As it turned out, ‘progressive’ education was nothing new. It wasn’t a hippy fantasy, not even a postmodern fad. It was as old as that other education we all know, that of handwriting booklets and textbooks, of school desks, of timetables and lessons, of homework, of discipline and teachers-judges-prisonwardens, that is, the ‘official version’ of education.
Progressive pedagogy was that old precisely because there had always been people who believed that humans do not need shackles in order to learn, and that what is not learnt pleasurably is not learnt at all, but only memorized. That the best way to learn is by doing, discovering for oneself. That a good teacher does not judge, but accompanies. That tests direct a pupil’s efforts towards the goal of passing, not of understanding. That pure nature is the best of laboratories, the best of libraries. And, above all, that what drives knowledge is not stuffing children up with subjects, but absolute trust, faith, in human beings, in their innate curiosity and their vital need to understand all that surrounds them.

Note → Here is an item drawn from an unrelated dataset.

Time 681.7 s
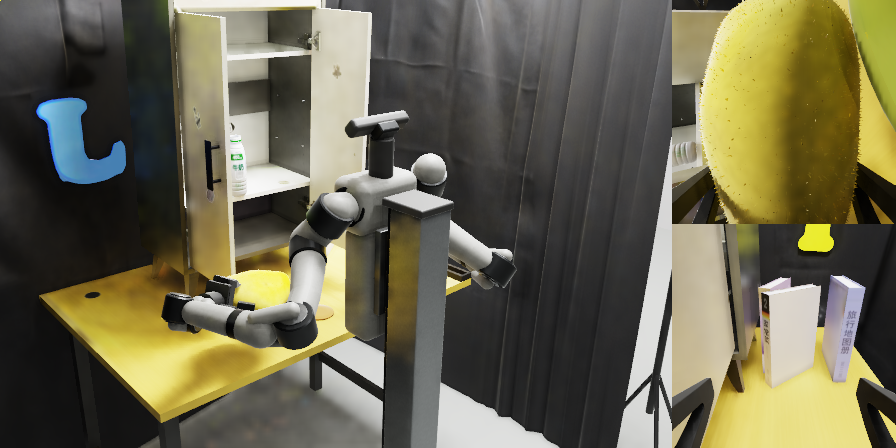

This thinking is partly enshrined in ‘modern’ curricula and the laws which inspire them. But it has been turned into an icon, a dried-up and lustreless image. How else can we understand the monotony and boredom children and youngsters experience in school, the feeling that you’re not learning anything, at least nothing of importance? How can we understand teachers’ lack of spirit, their impotence? Who decides what should be studied, when and how? Is that the way to boost curiosity, that personal and non-transferable virtue without which no real learning can take place?
How inconstant is the memory of the human heart! This toy Platero seems to me today more Platero than you yourself, Platero...
(Platero and I, Juan Ramón Jiménez)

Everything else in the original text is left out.